De normale taalontwikkeling van een kind doorloopt bepaalde fases. Bij een aantal kinderen kent deze ontwikkeling echter een vertraagd of afwijkend verloop. Deze kinderen verwerven de taal trager of anders dan hun leeftijdsgenootjes. We spreken dan van een taalontwikkelingsstoornis.
De problemen uiten zich op verschillende vlakken. De taalvorm (zinsbouw, vervoegingen, ...), de taalinhoud (woordenschat) en het taalgebruik kunnen getroffen zijn.
Het leren lezen, schrijven en rekenen verloopt niet bij elk kind even vlot.
Als het kind harnekkige problemen heeft met het aanleren en/of vlot toepassen van het lezen, spellen of rekenen spreekt men over een leerstoornis. Er zijn dan geen andere factoren (begaafdheid, medisch, ...) die de achterstand kunnen verklaren.
Een kind leert de klanken eigen aan onze taal stap voor stap uitspreken en gebruiken.

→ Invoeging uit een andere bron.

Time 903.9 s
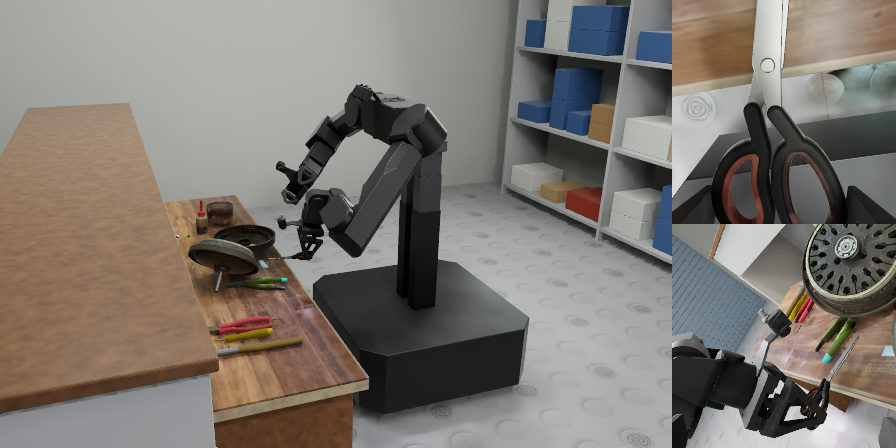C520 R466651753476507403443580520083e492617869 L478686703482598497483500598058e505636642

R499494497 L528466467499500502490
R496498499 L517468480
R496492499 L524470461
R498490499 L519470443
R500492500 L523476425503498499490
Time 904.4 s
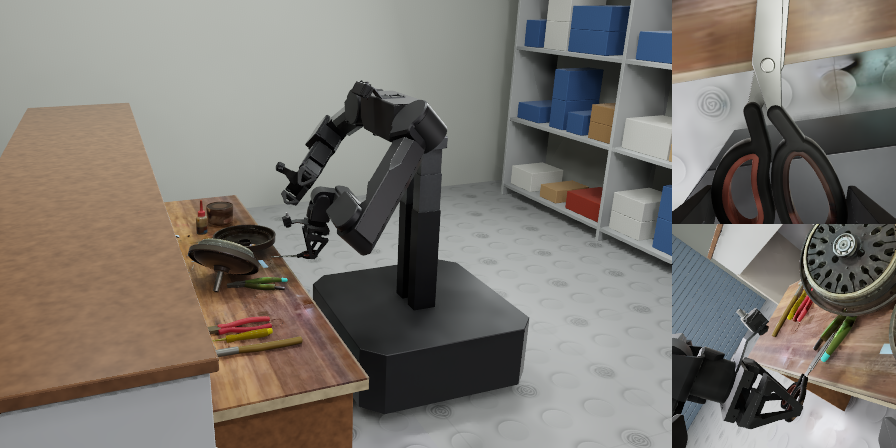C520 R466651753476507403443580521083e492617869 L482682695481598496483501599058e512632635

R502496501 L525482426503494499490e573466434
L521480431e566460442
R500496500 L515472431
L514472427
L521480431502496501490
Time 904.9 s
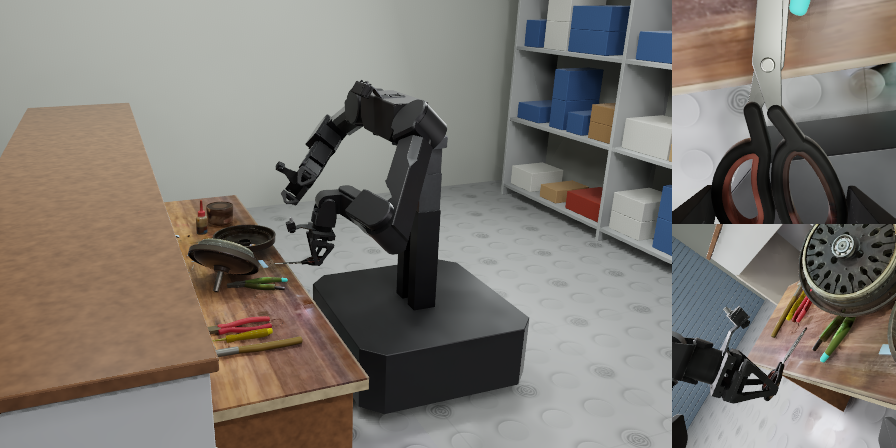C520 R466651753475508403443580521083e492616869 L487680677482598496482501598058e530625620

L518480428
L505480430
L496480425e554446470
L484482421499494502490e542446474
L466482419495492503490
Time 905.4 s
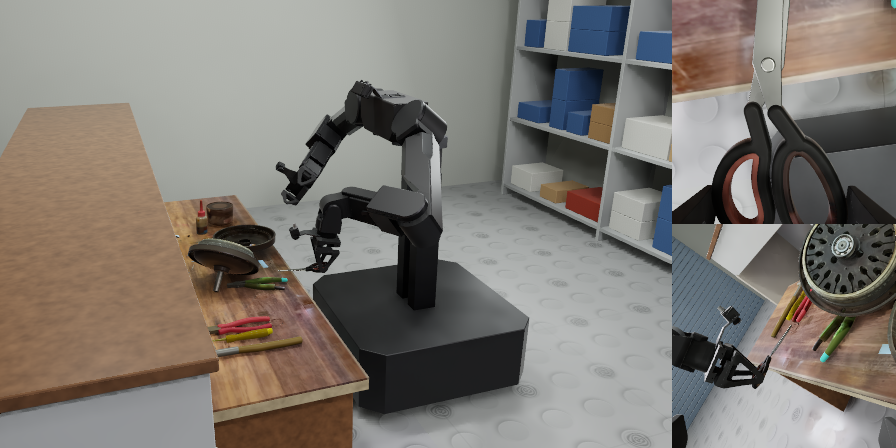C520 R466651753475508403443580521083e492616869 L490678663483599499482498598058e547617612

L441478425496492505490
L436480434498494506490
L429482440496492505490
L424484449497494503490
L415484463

We spreken van een articulatieprobleem/-stoornis als het kind bepaalde klanken niet of foutief uitspreekt.
We kunnen de articulatiestoornissen onderverdelen in de fonetische en fonologische stoornissen. Bij de eerste groep kan het kind een bepaalde klank nog niet correct uitspreken (bv. lispellen, /r/). Bij fonologische stoornissen gaat het kind woorden vervormen of vereenvoudigen omdat ze de opeenvolging van welbepaalde klanken nog niet kunnen vormen. Deze vervormings- en vereenvoudigingsprocessen komen in elke normale spraakontwikkeling voor, maar moeten op welbepaalde leeftijden verdwenen zijn.

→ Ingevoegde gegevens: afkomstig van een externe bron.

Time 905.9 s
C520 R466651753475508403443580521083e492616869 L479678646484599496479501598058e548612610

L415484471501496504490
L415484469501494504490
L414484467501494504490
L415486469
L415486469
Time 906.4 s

Bij stotteren wordt het vloeiend verloop van het spreken onderbroken. Het stotteren kan zich uiten door het herhalen van klanken of woorddelen, het verlengen van klanken en het blokkeren of vastzitten bij het op gang komen van de spreekact.
Naarmate het stotteren ernstiger wordt, kunnen er ook secundaire gedragingen optreden: bijbewegingen van gelaat en lichaam, negatieve emoties, spreekangst, vermijdingsgedrag, ....
Hierbij gaat het over foutieve mondgewoonten zoals duimzuigen, mondademen, infantiel slikken, ...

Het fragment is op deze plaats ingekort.